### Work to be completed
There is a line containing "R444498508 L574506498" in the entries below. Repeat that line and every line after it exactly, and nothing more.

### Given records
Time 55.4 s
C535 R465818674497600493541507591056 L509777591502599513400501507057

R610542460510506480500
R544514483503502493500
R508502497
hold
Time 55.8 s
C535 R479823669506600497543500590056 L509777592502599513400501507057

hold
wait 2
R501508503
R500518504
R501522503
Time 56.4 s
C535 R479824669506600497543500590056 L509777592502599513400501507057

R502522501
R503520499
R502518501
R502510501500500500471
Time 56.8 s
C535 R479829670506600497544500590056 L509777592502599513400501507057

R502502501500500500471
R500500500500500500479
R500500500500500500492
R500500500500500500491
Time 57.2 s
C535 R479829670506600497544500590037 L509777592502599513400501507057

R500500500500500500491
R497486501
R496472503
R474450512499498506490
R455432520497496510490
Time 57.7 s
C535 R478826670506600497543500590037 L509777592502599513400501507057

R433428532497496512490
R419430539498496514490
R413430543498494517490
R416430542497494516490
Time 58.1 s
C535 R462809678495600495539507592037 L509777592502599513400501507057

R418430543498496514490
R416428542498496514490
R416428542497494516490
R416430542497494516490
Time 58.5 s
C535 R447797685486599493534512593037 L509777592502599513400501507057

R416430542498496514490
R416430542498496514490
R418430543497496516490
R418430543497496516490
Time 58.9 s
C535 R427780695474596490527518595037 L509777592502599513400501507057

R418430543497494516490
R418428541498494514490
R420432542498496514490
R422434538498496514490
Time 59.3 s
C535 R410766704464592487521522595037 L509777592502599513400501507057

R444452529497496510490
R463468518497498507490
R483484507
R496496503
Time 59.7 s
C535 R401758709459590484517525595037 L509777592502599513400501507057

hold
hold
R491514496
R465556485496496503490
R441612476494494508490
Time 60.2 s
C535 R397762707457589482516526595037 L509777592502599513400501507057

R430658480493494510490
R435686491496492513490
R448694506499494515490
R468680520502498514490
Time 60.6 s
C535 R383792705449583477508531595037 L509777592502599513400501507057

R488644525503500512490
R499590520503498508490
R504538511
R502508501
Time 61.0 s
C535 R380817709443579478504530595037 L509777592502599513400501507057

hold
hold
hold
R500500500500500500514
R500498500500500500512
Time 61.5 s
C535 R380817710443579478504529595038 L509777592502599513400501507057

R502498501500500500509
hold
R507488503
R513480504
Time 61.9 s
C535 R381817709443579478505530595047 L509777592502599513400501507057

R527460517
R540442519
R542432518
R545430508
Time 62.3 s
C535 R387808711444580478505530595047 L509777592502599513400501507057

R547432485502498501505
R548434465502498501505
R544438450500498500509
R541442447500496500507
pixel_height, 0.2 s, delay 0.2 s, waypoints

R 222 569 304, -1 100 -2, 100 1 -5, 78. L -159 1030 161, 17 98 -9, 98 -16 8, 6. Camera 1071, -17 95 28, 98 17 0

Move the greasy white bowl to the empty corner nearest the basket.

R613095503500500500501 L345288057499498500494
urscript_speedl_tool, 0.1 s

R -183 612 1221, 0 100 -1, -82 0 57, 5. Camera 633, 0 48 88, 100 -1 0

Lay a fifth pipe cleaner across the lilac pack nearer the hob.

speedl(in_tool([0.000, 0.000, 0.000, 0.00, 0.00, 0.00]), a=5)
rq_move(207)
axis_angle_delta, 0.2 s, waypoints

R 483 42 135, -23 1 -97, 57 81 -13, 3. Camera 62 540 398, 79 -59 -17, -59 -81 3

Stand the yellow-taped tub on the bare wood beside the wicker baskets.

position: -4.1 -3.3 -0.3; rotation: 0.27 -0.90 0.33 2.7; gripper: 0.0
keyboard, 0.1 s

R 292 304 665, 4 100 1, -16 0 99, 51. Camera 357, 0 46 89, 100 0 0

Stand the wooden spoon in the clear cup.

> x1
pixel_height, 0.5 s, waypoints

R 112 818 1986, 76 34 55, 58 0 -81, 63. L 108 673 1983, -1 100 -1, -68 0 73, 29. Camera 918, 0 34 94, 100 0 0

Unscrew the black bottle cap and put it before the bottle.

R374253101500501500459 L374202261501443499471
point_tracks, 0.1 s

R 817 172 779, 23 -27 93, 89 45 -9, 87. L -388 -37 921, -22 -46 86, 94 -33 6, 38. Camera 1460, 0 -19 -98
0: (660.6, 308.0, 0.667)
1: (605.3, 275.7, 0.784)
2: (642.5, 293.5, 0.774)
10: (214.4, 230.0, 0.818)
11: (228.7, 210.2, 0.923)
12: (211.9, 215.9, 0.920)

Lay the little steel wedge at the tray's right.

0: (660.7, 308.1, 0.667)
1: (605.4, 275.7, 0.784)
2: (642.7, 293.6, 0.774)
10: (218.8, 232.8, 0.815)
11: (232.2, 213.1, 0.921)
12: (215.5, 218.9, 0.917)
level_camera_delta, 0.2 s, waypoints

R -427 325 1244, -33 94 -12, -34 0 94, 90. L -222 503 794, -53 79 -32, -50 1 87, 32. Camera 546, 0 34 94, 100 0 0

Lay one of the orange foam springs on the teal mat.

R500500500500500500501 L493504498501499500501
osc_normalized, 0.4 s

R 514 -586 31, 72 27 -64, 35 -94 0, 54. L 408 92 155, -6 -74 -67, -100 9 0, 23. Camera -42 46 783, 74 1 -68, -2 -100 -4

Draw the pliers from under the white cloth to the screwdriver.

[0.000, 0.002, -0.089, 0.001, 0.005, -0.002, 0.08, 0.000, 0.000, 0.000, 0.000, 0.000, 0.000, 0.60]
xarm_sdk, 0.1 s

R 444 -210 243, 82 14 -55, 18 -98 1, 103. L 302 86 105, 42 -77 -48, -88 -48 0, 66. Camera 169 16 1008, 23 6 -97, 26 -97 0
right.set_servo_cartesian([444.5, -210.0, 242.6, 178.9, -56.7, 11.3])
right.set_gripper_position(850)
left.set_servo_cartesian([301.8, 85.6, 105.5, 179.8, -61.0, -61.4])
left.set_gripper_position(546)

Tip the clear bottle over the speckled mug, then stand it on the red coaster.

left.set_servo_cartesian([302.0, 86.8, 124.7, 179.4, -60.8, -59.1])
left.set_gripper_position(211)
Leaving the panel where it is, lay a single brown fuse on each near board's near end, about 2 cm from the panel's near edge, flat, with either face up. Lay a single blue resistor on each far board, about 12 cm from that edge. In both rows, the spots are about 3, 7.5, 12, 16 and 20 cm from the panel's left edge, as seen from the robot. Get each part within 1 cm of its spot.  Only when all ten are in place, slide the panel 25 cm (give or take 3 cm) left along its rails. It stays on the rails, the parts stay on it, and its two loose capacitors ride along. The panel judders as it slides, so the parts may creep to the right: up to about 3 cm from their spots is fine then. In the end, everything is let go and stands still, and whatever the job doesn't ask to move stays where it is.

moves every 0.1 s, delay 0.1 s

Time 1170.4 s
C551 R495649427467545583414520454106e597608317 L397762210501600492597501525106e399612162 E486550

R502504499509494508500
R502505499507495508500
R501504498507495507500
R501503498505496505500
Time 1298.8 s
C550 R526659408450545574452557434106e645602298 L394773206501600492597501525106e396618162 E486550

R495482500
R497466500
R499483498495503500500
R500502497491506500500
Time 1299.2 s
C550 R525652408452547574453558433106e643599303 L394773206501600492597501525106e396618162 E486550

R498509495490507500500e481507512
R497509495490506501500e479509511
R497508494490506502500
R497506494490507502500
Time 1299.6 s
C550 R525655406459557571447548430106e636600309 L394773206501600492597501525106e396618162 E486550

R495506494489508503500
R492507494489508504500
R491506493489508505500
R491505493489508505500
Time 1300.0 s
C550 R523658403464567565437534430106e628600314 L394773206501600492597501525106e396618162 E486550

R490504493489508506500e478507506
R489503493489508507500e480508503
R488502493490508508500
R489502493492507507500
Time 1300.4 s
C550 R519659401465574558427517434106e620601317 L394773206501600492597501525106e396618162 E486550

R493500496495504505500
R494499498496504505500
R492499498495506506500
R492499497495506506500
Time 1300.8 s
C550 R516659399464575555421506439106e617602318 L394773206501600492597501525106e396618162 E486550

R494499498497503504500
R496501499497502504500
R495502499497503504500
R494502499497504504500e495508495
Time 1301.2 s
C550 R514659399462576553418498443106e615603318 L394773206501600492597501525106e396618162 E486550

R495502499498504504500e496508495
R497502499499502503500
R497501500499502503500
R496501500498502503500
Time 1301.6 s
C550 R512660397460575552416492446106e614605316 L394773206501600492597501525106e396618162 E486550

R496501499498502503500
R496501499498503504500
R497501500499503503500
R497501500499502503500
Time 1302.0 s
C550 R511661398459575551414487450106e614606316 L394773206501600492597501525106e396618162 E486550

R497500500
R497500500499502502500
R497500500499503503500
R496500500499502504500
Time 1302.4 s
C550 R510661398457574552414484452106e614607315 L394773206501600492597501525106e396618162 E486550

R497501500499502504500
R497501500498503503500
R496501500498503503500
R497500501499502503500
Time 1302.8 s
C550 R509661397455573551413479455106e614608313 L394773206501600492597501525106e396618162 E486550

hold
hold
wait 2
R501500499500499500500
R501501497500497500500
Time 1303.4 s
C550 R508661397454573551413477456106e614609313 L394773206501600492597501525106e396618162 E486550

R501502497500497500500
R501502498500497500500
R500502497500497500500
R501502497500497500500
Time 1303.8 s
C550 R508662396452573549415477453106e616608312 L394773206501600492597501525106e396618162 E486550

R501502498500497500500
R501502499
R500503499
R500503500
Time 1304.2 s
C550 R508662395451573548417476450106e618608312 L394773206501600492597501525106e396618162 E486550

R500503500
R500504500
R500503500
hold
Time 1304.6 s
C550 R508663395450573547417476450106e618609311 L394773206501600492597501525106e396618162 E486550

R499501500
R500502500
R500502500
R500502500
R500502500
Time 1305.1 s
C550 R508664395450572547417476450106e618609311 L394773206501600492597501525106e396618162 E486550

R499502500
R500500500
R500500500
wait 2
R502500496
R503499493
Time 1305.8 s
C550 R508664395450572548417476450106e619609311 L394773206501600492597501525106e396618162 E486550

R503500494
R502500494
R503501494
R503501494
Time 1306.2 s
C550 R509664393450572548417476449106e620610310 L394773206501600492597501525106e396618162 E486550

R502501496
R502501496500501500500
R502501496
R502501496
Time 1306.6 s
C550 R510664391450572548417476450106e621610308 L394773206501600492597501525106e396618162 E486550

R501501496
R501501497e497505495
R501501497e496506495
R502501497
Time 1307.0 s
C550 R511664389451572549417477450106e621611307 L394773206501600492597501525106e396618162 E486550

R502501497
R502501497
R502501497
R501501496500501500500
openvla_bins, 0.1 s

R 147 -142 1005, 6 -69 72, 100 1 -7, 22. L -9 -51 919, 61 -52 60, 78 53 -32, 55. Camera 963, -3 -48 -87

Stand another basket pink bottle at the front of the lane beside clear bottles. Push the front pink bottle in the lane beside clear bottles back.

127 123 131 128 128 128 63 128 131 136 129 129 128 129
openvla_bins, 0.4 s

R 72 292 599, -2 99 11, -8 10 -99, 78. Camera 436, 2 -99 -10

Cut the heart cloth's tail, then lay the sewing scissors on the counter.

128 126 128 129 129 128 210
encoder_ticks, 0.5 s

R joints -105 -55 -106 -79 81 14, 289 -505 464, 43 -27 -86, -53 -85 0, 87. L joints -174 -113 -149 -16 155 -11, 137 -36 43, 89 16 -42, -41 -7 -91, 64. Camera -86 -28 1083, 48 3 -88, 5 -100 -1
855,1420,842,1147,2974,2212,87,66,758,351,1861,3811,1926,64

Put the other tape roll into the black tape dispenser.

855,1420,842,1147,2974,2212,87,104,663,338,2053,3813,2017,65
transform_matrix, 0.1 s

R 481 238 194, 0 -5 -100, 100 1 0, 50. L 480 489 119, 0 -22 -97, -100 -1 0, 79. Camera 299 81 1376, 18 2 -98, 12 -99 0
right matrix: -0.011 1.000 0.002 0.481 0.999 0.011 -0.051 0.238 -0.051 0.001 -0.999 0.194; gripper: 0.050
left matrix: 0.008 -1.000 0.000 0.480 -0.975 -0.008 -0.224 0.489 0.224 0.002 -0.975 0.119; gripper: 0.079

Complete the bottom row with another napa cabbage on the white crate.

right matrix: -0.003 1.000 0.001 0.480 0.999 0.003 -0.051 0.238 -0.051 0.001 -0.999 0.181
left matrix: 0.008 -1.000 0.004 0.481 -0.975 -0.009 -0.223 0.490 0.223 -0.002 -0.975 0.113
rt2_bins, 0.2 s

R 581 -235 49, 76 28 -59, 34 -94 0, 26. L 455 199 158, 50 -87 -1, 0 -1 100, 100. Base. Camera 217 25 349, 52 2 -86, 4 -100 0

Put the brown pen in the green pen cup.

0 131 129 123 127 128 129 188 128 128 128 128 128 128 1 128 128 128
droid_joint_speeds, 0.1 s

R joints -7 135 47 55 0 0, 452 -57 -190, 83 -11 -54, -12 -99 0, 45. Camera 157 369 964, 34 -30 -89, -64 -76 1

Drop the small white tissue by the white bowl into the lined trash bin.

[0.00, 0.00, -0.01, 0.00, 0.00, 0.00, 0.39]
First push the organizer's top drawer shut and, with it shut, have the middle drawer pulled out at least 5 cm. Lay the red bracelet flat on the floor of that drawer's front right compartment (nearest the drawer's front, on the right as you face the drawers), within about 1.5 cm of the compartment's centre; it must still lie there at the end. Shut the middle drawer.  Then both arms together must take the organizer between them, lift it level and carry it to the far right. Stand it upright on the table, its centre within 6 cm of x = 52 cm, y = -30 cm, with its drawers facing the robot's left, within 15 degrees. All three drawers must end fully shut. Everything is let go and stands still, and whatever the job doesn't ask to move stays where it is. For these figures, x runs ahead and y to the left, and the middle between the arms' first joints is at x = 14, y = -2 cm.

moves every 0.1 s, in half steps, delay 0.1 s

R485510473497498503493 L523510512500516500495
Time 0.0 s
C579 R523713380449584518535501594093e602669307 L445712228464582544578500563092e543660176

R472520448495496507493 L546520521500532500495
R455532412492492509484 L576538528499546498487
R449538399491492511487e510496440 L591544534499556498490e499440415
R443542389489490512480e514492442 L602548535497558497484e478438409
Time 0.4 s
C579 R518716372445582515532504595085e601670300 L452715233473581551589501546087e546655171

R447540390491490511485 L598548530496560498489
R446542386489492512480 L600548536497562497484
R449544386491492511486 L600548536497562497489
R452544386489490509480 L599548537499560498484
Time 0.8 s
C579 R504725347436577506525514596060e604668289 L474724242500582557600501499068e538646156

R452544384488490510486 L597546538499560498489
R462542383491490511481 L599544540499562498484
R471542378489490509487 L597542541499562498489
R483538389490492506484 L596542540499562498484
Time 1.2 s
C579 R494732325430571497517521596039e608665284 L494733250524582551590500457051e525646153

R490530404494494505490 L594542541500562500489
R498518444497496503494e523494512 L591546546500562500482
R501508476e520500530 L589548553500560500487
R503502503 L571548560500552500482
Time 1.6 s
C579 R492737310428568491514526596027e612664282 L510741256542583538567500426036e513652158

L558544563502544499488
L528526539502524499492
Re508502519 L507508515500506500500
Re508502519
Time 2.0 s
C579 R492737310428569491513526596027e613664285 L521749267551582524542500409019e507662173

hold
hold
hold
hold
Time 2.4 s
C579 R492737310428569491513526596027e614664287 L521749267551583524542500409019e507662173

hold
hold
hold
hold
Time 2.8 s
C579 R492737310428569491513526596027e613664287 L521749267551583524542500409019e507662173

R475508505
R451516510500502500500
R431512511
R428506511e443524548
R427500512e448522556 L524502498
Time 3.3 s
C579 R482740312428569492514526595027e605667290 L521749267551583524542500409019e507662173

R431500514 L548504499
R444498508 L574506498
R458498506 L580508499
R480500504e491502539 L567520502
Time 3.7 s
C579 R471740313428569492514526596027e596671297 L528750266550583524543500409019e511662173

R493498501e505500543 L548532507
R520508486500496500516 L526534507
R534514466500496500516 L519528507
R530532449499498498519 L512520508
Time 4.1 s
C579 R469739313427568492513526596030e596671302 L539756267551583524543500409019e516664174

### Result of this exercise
R444498508 L574506498
R458498506 L580508499
R480500504e491502539 L567520502
Time 3.7 s
C579 R471740313428569492514526596027e596671297 L528750266550583524543500409019e511662173

R493498501e505500543 L548532507
R520508486500496500516 L526534507
R534514466500496500516 L519528507
R530532449499498498519 L512520508
Time 4.1 s
C579 R469739313427568492513526596030e596671302 L539756267551583524543500409019e516664174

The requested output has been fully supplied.